NEW YORK (TheStreet) -- Shares of memory chip maker Micron Technology (MU) - Get Report, at $14.38, have plummeted 59% for the year to date. The company reports fourth-quarter fiscal 2015 earnings early Thursday. Don't expect great numbers.
Why? Micron still relies heavily on personal computer sales, which are also declining.
But that doesn't mean Micron can't or won't rebound in the future. Besides PCs Micron also gets a sizable portion of its revenue from selling solid-state drives, the type found in popular mobile devices including tablets, smartphones and MP3 players.
Micron stock is what's broken, not the company. Ahead of its earnings, now's a great opportunity to buy.
Micron's DRAM business (for dynamic random-access memory) accounts for roughly 30% of its total revenue. In June, following the company's third-quarter results, Jefferies analyst Sundeep Bajikar said the company is "taking the right supply-side actions" in terms of improving its DRAM position. Bajikar notes price stabilization is possible in the quarter that ends in November. He has a 12-month price target of $36.

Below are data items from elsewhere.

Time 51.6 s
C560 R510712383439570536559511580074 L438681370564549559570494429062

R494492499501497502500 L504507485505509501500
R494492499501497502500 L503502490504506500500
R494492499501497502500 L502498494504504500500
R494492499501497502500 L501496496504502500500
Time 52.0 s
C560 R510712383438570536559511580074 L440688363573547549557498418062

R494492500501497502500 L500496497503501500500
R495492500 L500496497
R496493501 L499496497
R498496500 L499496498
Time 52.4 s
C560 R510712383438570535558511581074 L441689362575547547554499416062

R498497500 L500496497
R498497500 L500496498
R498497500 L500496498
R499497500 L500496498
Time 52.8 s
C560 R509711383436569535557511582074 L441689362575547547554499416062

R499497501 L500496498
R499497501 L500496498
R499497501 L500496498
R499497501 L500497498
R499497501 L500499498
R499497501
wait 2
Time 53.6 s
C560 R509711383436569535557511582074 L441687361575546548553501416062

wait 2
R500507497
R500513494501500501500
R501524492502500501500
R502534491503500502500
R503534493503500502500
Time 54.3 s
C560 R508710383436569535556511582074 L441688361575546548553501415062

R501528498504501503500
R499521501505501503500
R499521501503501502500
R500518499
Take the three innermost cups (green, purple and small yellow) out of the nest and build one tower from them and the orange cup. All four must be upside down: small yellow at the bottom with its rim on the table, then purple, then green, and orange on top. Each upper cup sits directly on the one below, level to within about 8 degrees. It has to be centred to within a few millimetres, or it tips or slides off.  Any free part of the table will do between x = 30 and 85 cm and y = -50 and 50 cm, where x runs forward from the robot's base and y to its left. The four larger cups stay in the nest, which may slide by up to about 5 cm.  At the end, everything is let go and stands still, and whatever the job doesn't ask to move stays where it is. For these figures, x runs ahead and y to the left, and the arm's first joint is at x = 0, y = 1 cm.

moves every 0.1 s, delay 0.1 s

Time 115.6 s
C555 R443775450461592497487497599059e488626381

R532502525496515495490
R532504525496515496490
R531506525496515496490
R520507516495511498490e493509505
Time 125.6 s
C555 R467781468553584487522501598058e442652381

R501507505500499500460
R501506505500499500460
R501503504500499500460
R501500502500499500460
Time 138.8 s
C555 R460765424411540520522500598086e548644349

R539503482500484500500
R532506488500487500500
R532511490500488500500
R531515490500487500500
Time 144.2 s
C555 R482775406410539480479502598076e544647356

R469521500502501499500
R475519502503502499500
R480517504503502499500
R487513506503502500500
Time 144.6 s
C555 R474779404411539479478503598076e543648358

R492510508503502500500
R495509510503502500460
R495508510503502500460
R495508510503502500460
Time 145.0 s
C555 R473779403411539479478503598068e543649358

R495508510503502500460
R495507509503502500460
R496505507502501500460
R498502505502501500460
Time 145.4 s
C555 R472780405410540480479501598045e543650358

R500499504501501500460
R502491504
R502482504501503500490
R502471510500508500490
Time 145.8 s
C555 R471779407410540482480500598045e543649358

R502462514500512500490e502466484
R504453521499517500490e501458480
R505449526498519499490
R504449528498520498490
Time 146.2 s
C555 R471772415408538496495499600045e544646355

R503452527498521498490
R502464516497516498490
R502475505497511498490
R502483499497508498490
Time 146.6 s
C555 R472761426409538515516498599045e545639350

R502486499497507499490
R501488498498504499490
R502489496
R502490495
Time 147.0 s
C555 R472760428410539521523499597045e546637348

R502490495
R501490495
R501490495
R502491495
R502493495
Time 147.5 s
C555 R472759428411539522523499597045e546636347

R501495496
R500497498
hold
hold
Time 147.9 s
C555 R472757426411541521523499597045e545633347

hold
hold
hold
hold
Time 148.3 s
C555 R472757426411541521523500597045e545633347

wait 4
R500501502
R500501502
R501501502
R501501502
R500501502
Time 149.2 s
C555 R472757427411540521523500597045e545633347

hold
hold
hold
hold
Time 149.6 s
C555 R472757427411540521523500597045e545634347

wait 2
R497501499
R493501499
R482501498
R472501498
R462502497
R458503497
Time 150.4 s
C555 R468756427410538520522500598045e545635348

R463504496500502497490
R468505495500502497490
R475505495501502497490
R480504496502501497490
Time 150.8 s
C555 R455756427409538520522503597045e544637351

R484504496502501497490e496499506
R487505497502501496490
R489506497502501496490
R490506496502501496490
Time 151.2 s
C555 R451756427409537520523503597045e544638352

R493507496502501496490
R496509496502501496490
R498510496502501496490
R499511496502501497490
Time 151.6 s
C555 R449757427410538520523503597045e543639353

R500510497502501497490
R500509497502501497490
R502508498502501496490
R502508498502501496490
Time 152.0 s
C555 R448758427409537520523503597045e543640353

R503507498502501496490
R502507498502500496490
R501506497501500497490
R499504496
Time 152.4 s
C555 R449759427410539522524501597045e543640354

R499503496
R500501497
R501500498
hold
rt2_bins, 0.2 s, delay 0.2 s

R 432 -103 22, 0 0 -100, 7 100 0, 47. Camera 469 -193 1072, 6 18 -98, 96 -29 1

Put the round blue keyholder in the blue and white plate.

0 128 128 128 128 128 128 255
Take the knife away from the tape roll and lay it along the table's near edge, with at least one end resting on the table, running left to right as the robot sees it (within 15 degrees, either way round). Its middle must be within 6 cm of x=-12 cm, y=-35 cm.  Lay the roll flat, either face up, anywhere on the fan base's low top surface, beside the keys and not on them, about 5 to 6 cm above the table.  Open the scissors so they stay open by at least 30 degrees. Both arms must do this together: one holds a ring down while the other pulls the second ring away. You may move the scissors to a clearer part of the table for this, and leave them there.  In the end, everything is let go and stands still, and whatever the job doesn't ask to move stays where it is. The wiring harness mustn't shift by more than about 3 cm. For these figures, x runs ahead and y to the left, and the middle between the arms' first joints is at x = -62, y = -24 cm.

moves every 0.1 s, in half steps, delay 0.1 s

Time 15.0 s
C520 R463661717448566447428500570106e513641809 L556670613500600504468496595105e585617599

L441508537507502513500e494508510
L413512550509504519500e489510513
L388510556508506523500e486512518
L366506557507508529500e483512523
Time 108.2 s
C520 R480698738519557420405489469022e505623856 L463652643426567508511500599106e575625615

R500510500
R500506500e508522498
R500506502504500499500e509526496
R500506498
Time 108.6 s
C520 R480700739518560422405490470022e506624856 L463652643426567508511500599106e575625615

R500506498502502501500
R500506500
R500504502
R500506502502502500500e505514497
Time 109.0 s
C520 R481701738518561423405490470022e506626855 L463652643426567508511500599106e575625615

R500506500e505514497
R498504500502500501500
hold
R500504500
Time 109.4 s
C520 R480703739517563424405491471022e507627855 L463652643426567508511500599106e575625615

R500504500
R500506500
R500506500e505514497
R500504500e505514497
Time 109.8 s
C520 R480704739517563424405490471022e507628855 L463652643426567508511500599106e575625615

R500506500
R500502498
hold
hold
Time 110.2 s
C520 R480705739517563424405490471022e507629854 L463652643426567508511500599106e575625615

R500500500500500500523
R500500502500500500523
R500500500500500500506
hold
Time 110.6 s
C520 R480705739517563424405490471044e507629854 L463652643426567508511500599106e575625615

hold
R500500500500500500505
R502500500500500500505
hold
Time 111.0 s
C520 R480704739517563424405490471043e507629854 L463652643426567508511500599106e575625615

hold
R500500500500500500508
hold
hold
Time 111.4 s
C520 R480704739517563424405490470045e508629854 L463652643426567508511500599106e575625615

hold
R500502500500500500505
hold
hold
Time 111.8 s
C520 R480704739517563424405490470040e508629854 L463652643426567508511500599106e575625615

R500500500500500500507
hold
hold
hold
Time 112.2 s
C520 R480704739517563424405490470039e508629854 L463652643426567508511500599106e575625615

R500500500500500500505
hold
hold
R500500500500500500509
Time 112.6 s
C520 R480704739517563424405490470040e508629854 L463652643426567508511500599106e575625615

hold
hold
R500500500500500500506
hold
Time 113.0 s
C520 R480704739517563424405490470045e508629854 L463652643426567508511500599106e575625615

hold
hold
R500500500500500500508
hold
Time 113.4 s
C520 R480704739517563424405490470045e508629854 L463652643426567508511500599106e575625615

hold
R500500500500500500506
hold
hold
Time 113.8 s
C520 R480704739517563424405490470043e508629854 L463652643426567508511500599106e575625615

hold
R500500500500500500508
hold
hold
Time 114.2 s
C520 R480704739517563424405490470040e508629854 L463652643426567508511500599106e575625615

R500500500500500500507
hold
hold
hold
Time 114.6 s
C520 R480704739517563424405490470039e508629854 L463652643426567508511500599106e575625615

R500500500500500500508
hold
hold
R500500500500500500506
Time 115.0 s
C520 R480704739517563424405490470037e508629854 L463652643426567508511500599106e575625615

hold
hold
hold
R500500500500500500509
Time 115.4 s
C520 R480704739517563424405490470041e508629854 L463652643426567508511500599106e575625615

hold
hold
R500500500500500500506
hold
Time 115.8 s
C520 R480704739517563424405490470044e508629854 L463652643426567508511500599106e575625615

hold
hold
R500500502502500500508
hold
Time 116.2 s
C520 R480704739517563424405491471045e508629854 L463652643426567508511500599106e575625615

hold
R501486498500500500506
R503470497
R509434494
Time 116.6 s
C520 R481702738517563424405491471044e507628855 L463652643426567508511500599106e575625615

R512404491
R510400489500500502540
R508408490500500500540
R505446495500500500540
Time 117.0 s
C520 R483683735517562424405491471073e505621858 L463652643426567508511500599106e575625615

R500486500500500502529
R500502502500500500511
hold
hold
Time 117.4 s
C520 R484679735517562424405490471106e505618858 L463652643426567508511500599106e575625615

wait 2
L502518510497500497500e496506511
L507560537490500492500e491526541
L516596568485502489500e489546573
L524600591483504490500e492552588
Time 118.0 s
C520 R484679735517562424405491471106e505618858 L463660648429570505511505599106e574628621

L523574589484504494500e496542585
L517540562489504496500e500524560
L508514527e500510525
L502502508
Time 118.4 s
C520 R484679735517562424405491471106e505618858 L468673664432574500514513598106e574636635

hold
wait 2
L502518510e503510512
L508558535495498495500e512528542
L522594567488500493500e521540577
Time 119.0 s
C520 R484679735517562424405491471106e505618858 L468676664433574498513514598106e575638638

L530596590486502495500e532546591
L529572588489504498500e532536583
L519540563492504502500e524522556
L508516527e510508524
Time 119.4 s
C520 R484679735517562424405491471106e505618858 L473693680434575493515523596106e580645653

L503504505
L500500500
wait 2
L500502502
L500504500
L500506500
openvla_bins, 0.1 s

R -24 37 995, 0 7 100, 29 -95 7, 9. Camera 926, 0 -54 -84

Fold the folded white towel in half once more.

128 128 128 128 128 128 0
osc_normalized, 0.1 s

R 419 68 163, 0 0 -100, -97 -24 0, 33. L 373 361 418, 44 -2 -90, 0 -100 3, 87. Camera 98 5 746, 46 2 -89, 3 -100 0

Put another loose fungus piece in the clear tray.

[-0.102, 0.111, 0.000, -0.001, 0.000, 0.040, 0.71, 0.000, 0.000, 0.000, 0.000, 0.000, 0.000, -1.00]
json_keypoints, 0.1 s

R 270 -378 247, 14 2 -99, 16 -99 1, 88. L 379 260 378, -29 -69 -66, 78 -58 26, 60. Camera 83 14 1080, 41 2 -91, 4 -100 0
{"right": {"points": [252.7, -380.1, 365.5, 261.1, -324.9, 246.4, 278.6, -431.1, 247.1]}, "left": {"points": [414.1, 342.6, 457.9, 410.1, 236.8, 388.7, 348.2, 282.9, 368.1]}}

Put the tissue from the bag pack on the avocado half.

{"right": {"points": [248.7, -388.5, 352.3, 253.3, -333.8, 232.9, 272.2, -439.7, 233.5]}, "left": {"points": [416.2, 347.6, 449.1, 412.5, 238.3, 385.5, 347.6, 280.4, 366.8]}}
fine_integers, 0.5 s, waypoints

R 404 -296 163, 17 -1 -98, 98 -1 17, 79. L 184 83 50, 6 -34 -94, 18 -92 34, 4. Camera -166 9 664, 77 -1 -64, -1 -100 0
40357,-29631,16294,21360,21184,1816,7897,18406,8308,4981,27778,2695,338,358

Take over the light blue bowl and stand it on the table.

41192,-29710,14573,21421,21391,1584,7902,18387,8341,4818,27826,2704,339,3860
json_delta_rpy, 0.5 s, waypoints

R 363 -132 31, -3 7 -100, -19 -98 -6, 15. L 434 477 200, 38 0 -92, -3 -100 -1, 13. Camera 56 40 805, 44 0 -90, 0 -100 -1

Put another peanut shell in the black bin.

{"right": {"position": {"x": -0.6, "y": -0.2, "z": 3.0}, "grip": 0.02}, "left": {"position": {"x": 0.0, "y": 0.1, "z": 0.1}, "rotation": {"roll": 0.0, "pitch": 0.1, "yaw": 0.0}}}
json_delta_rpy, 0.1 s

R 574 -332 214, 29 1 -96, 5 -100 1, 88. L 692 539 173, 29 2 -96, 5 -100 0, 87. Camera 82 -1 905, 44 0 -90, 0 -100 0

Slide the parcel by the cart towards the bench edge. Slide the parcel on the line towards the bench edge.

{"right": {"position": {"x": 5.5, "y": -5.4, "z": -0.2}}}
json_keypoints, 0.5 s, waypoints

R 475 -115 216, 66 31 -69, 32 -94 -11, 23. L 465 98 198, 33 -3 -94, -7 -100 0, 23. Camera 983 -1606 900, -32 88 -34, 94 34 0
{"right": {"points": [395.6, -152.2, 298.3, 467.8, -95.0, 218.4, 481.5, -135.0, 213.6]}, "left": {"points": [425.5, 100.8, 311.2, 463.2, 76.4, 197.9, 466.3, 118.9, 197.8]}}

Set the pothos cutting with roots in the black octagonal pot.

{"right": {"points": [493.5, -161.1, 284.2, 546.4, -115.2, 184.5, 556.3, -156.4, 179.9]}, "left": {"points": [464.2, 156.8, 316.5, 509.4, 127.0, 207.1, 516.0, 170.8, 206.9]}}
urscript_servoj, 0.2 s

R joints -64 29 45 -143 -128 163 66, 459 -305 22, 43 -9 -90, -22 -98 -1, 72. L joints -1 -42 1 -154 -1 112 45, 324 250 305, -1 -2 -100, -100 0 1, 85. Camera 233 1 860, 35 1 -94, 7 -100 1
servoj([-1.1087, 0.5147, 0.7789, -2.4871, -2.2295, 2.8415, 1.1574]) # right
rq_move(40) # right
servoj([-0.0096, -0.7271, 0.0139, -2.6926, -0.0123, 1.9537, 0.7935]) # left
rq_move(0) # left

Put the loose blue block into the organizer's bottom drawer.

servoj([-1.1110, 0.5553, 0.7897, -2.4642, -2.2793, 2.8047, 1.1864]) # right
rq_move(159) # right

Micron's struggles with DRAM supply has compounded the weakness it suffers from its PC business. If the company can reverse is DRAM supply shortfall and improve average selling prices, MU stock becomes too cheap to ignore. It trades at just seven times fiscal 2016 estimates of $2.15; the average stock in the S&P 500 (SPX) index trades at a forward price to earnings ratio of 17.
The 10-point discount in MU shares against the rest of the market would imply Micron is expected to deliver little-to-no growth in the next 12 months. There's is relatively small risk buying MU shares at this level, given Micron's status as the world's second-largest DRAM vendor behind Samsung (SSNLF) .
For the quarter that ended August, the average analyst earnings-per-share estimate is 34 cents a share on revenue of $3.57 billion compared to the year-ago quarter when the company earned 82 cents a share on revenue of $4.23 billion. For the full year, earnings per share is projected to be $2.67, down from $3.23 a year ago, while full-year revenue of $16.17 billion would mark a 1.2% year-over-year decline.
Despite those PC-induced quarterly and full-year projections, things aren't as bad for Micron as they appear. The stock has a consensus buy rating and an average analyst 12-month price target of $26.50, implying more than 70% gains from current levels of around $14.
This article is commentary by an independent contributor. At the time of publication, the author held no positions in the stocks mentioned.